Lessons Through Healing
The year I moved to Hong Kong I broke my ankle at a skatepark. The break cracked through my bones in three places requiring surgery, recovery time in the hospital, and a lot of lying down and elevating. Almost immediately I felt lost. I can remember attempting to stand and feeling as if bones were stirring within me. I was numbed through waves of deafening ringing. The voices surrounding me were muffled and dull.

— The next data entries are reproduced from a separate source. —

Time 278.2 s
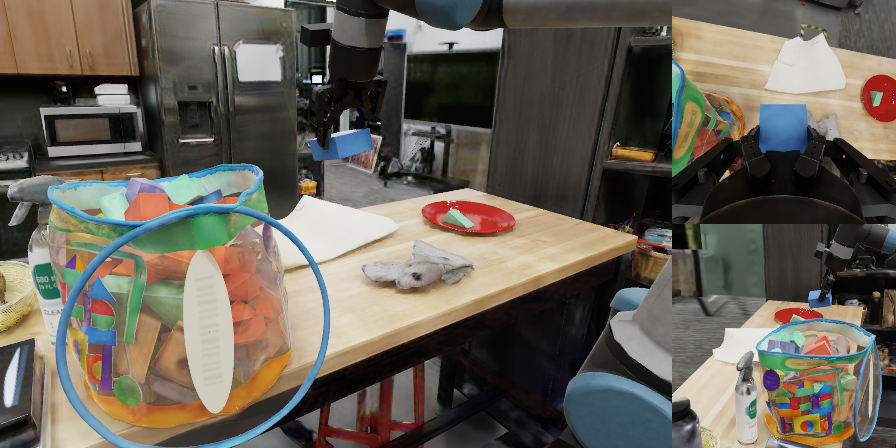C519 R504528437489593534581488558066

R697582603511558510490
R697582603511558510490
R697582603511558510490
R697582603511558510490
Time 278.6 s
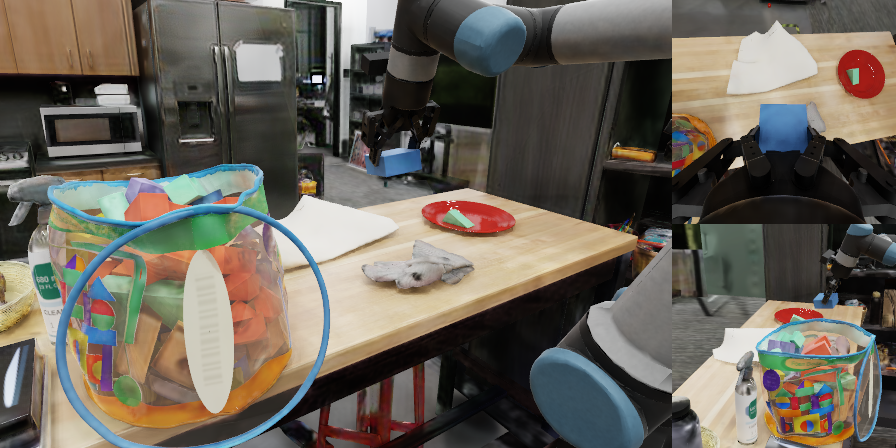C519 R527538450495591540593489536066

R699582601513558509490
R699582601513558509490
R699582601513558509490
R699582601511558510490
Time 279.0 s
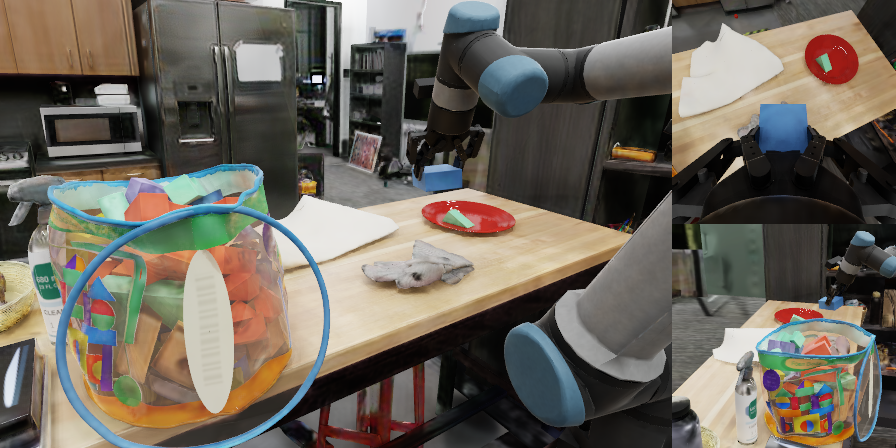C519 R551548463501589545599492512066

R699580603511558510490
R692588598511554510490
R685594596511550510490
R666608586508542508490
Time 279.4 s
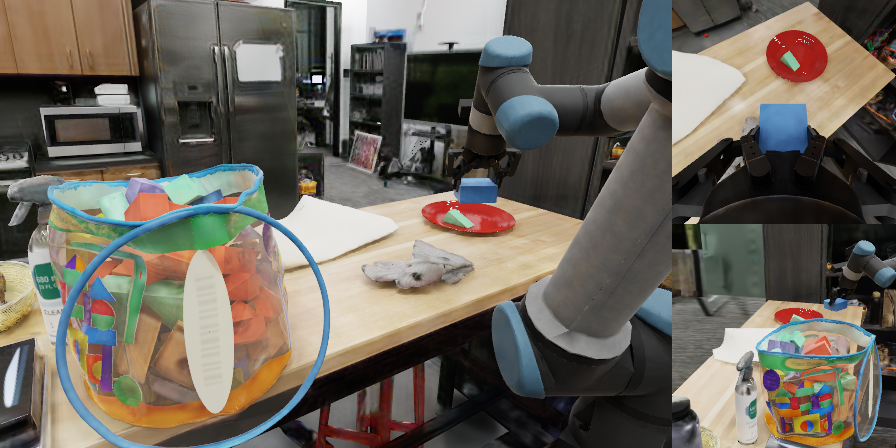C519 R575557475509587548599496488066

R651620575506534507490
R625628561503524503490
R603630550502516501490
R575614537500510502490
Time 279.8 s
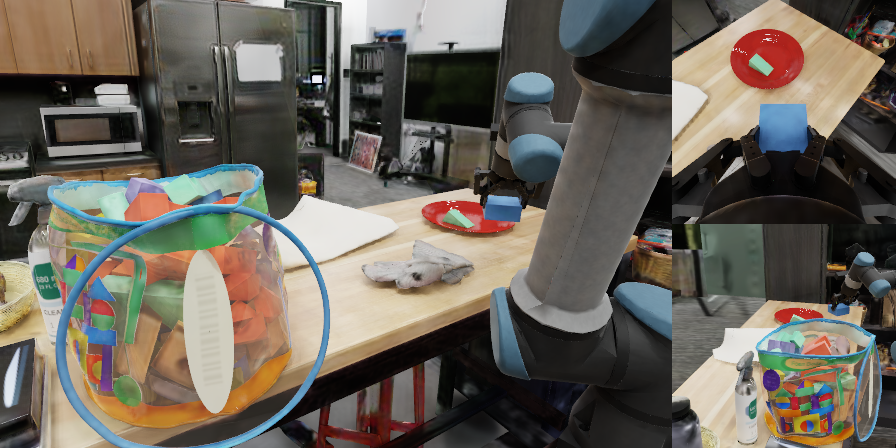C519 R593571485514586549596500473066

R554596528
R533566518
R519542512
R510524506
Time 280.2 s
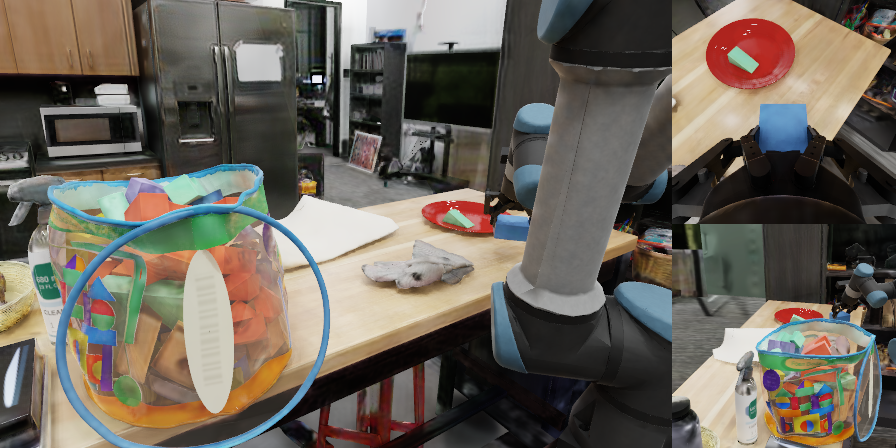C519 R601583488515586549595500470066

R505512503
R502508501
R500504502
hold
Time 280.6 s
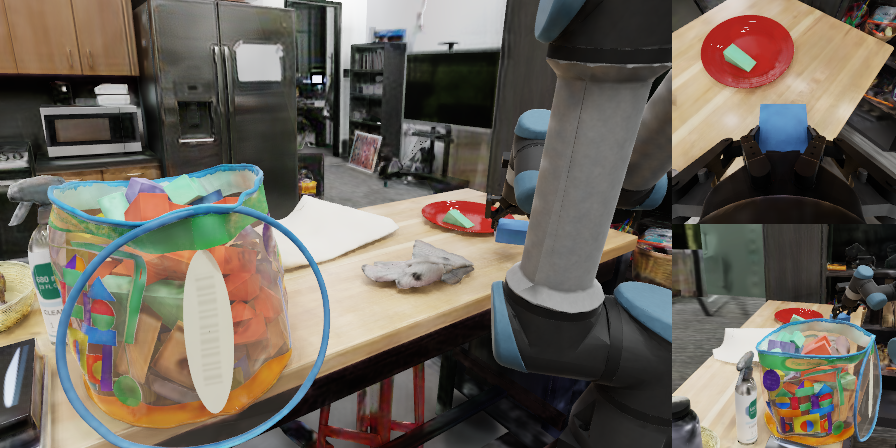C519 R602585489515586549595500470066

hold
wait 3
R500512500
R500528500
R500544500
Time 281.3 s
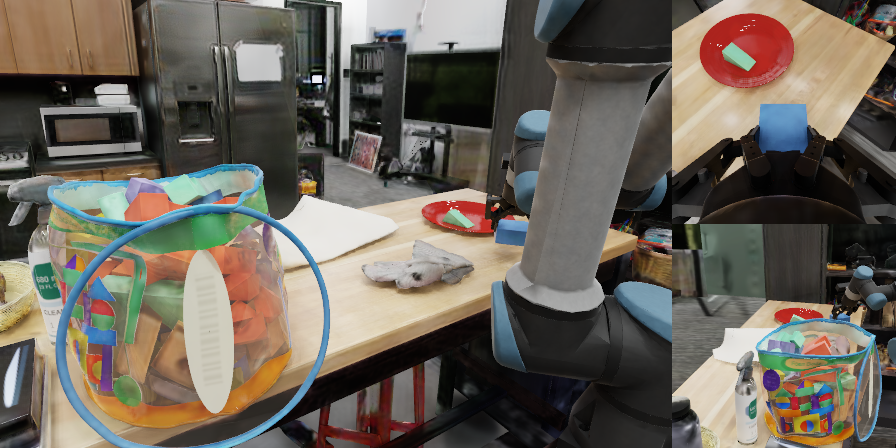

From that moment onward, my thoughts lingered somewhere between self-pity and shame. And this is where I stayed for months, oscillating through an array of deprecating thoughts. I was cruel to myself. I did not process the experience as an accident, something I could overcome and move on from. I sat in discontent with myself and I suffered more because of this. A pattern that has recurred through much of my life.
THIS is why I talk about SELF-LOVE. 💗The thoughts I allowed to fuel me were misaligned with the version of myself I wanted to be. In a lifetime where we are the one person who is always there, why would we shape the thoughts we live with to be unkind? This is a notion that may come easily to some--to care deeply for themselves, be understanding of pitfalls and missteps. But for many, myself included, this act of self-love takes tools and practice. It is a constant shift in thinking. An acknowledgement that we are worthy of love and we are meant to live lovingly towards ourselves.
If you are hard on yourself, if you constantly put yourself down rather than pick yourself up, I understand. Know that you are worthy. You are whole. You are enough.